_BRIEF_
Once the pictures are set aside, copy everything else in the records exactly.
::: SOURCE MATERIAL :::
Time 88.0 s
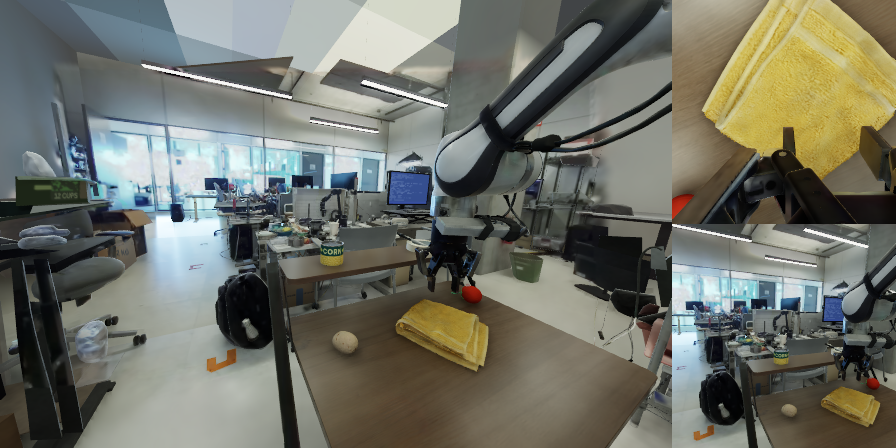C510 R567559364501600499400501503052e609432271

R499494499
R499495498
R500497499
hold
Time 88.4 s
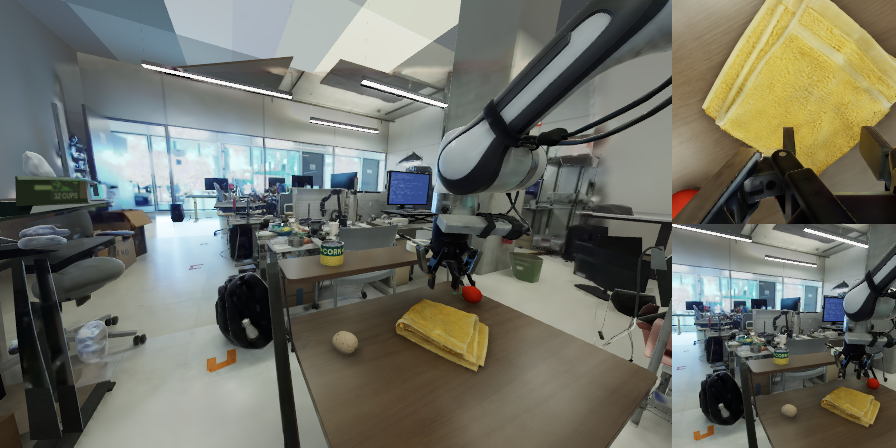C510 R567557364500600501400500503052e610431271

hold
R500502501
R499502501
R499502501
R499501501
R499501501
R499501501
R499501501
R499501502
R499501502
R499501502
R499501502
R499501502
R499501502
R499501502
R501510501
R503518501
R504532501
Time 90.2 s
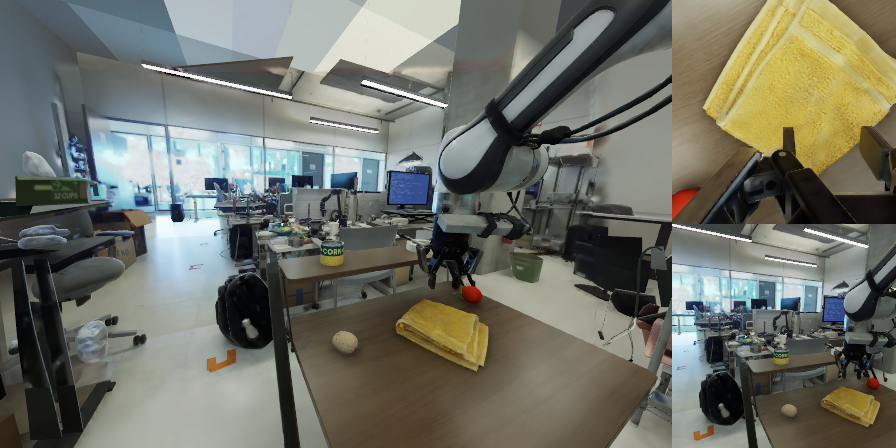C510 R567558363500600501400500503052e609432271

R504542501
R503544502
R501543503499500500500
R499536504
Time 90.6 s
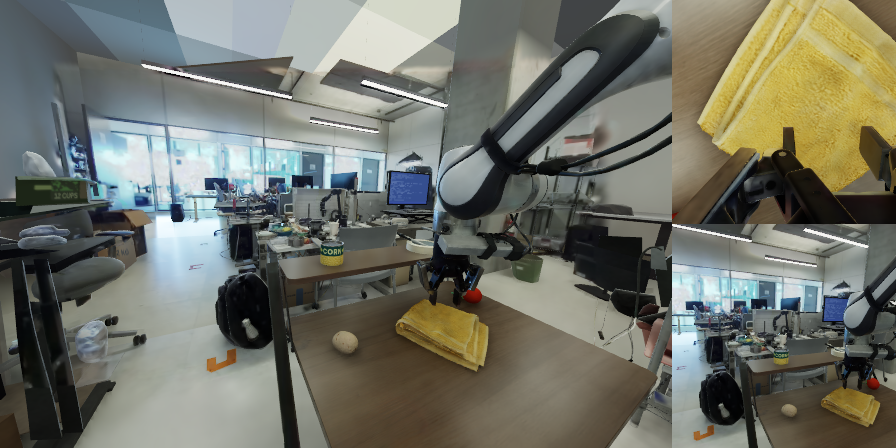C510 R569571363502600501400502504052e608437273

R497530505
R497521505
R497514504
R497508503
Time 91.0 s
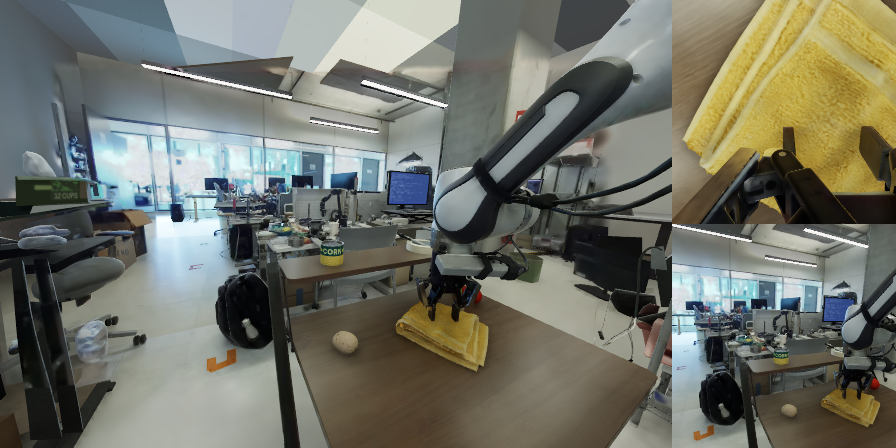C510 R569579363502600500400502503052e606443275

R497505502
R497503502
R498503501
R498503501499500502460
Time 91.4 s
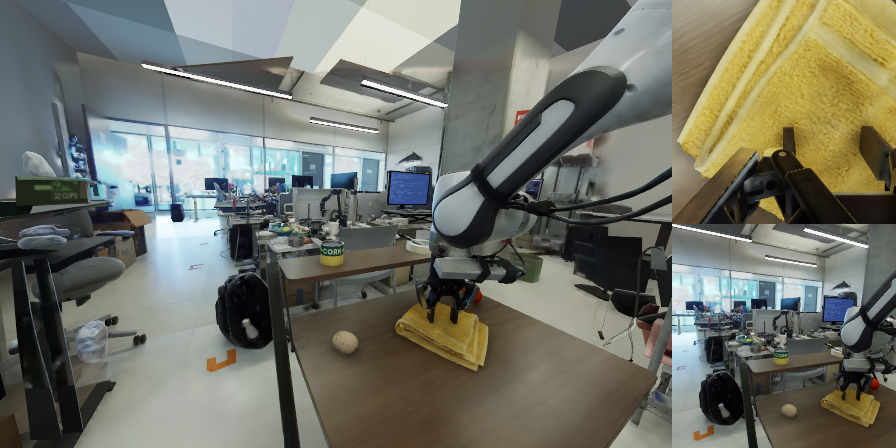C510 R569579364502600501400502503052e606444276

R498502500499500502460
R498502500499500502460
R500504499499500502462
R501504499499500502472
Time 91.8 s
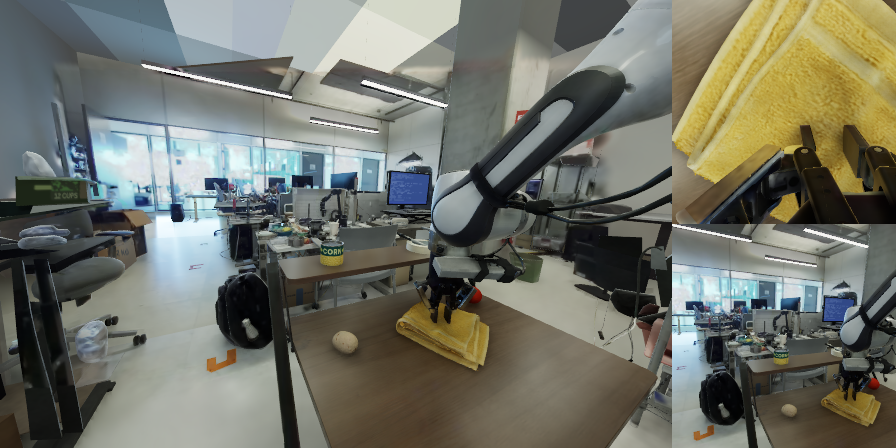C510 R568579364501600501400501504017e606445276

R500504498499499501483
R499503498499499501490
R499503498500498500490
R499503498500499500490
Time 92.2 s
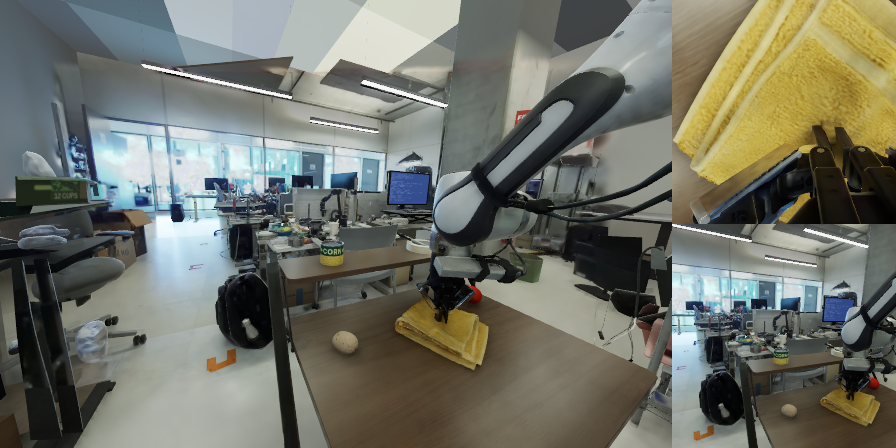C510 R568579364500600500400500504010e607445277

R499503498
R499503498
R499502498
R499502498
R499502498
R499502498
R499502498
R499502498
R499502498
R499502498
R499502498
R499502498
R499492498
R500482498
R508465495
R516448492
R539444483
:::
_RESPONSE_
Time 88.0 s
C510 R567559364501600499400501503052e609432271

R499494499
R499495498
R500497499
hold
Time 88.4 s
C510 R567557364500600501400500503052e610431271

hold
R500502501
R499502501
R499502501
R499501501
R499501501
R499501501
R499501501
R499501502
R499501502
R499501502
R499501502
R499501502
R499501502
R499501502
R501510501
R503518501
R504532501
Time 90.2 s
C510 R567558363500600501400500503052e609432271

R504542501
R503544502
R501543503499500500500
R499536504
Time 90.6 s
C510 R569571363502600501400502504052e608437273

R497530505
R497521505
R497514504
R497508503
Time 91.0 s
C510 R569579363502600500400502503052e606443275

R497505502
R497503502
R498503501
R498503501499500502460
Time 91.4 s
C510 R569579364502600501400502503052e606444276

R498502500499500502460
R498502500499500502460
R500504499499500502462
R501504499499500502472
Time 91.8 s
C510 R568579364501600501400501504017e606445276

R500504498499499501483
R499503498499499501490
R499503498500498500490
R499503498500499500490
Time 92.2 s
C510 R568579364500600500400500504010e607445277

R499503498
R499503498
R499502498
R499502498
R499502498
R499502498
R499502498
R499502498
R499502498
R499502498
R499502498
R499502498
R499492498
R500482498
R508465495
R516448492
R539444483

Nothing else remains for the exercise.